Los trastornos mentales tan de moda hoy se deben a la resistencia que ponemos a
las nimiedades que diariamente se nos plantean. La cola que ocasiona hacer el
análisis de sangre o por vacunarse contra la Covid-19, cuando alguien nos dice
una impertinencia que nos molesta y guardamos resentimiento en nuestro corazón,
cuando resbalamos, nos caemos y nos rompemos un brazo, los conflictos en el
trabajo, la muerte de un hijo, los conflictos conyugales…Todas estas
incidencias que no sabemos cómo afrontarlas debidamente son las que hacen que
la vida sea insoportable. Lo que nos
produce agobio no son grandes crisis. Las pequeñeces diarias son las que hacen
que malvivamos. El pataleo que contra ellas damos se debe a que no tomamos en
cuenta a Dios que desea cobijarnos bajo
la sombra de sus alas protectoras como la gallina lo hace con sus polluelos al
menor síntoma de peligro.
El
texto que comentamos nos invita a hacer lo que la gallina hace con los
polluelos. Jesús lo dice con toda claridad: “Venid
a mi todos los que estáis cargados y trabajados y os haré descansar. Llevad mi
yugo sobre vosotros, y aprended de mí que soy manso y humilde de corazón, y
hallareis descanso para vuestras almas, porque
mi yugo es fácil, y ligera mi carga” (Mateo 11. 28-30).
Lector,
para que puedas echar sobre Jesús la tediosa carga que tanto te enoja, para
recuperar el aliento que el esfuerzo continuado te ha quitado, para que la
misericordia del Señor puedas recibirla todos los días, es imprescindible que
creas en Él. Si todavía no has depositado la fe en Él, todavía estás a tiempo
para hacerlo. Dirígete a Él, diciéndole: “Señor
ayúdame en mi incredulidad”
LEVÍTICO 4: 1-30
“Cuando alguna persona pecare por yerro en
alguno de los mandamientos del Señor sobre cosas que no se han de hacer, e
hiciere alguna de ellas, si el sacerdote ungido pecare según el pecado del
pueblo…Y si toda la congregación de Israel hubiere errado, y el yerro estuviere
oculto a los ojos del pueblo, y hubiesen hecho algo contra alguno de los
mandamientos del Señor en cosas que no se han de hacer, y fueren
culpables…Cuando pecare un príncipe e hiciere un yerro, algo contra alguno de
todos los mandamientos del Señor su Dios sobre cosas que o se han de hacer y
pecare……”
En
todos los casos los culpables de haber pecado tenían que poner la mano sobre la
cabeza del animal que se ofrecía como ofrenda expiatoria.
Según
el Nuevo Testamento, Jesús es el “Cordero de Dios que quita el pecado del
mundo” (Juan 1: 29), “que habiendo
ofrecido una vez para siempre un solo sacrificio por los pecados, se ha sentado
a la diestra de Dios” (Hebreos 10: 12). “Y
la sangre de su Hijo nos limpia de todo pecado” (1 Juan 1: 7).
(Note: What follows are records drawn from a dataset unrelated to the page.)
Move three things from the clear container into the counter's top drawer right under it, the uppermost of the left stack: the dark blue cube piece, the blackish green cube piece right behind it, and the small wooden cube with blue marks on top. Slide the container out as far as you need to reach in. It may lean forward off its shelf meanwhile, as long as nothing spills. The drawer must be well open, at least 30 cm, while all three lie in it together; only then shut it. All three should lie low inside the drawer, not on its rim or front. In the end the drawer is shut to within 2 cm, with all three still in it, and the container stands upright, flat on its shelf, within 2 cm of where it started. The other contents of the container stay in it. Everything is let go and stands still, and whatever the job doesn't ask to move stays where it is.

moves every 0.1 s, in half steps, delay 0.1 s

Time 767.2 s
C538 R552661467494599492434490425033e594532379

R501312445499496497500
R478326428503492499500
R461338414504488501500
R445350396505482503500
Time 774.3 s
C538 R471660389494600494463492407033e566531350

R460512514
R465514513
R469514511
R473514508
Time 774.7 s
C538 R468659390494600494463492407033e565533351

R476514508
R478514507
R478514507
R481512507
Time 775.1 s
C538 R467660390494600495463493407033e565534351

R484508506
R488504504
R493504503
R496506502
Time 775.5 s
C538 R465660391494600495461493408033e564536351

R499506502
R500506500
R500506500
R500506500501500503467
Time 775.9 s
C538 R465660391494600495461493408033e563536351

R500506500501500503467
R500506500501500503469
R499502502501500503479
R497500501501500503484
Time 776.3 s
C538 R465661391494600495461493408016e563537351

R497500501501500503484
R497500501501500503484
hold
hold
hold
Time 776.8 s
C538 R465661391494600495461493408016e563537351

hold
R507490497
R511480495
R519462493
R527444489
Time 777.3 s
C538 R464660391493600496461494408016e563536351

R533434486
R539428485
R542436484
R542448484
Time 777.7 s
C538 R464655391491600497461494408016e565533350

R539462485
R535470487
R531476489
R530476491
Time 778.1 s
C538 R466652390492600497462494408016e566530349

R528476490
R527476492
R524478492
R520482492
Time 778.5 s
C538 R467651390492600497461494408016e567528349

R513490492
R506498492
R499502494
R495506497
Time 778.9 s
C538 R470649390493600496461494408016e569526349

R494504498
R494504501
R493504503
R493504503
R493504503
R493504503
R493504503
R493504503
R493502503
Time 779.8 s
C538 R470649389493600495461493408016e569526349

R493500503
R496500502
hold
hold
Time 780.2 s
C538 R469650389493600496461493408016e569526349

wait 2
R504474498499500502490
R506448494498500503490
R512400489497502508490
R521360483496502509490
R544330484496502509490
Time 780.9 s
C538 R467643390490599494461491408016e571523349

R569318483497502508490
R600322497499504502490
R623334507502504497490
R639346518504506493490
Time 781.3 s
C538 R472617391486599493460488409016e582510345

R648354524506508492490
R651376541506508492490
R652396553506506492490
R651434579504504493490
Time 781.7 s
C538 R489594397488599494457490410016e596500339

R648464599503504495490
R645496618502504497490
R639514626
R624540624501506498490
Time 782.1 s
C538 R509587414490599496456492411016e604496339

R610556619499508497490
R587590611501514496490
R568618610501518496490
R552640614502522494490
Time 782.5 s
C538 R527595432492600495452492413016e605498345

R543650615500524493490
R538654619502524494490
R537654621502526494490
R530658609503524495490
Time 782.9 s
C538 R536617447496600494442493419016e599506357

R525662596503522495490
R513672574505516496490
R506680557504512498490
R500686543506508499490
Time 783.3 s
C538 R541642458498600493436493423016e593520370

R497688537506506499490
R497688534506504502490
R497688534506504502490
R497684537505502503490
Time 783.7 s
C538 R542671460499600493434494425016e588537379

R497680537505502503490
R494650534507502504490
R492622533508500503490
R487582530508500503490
La sangre de
los animales que se sacrificaban en el templo simbólicamente limpiaba los
pecados de quienes los ofrecían, pero no los borraban. Se tenían que ofrecer
diariamente. Especialmente una vez al año en el día de la expiación.
El
texto que sirve de base a esta meditación nos dice que tanto los sacerdotes, el
pueblo y los príncipes tenían que ofrecer el animal expiatorio en el momento de
ser conscientes de haber pecado contra uno de los mandamientos de la Ley de
Dios. Todos sin excepción: sacerdotes, príncipes, pueblo llano tenían que
ofrecer el sacrificio expiatorio que requería La Ley. Hoy, con la muerte y
resurrección de Jesús, cuya sangre limpia todos los pecados cometidos, los
pecadores no tienen que ir a ningún lugar concreto para ir al encuentro de
Jesús, el Cordero de Dios que quita el
pecado del mundo para ser perdonados. Jesús desmiente el engaño de la
enseñanza que exige que el pecador tenga que acudir al sacerdote para que en
confesión le perdone los pecados, cuando le dice a la samaritana: “Mujer, créeme, que la hora viene cuando ni
aun en este monte ni en Jerusalén adoraréis al Padre” (Juan 4: 21). Jesús
nos enseña a orar lejos de las miradas de la gente al decir: “Mas tú, cuando ores, entra en tu aposento,
y cerrada la perta, ora a tu Padre, y tu Padre que ve en lo secreto te
recompensará en público” (Mateo 6:
6). El aposento con la puerta cerrada puede ser la mesa en la oficina, la
cadena de montaje en la fábrica, el autobús, el tren…Cualquier lugar por
estrambótico que pueda parecernos es apropiado para que cuando sea necesario y
silenciosamente se pueda hacer al Padre esta breve súplica que tiene mucho
significado: “Dios, se propicio a mí
pecador” (Lucas 18: 13).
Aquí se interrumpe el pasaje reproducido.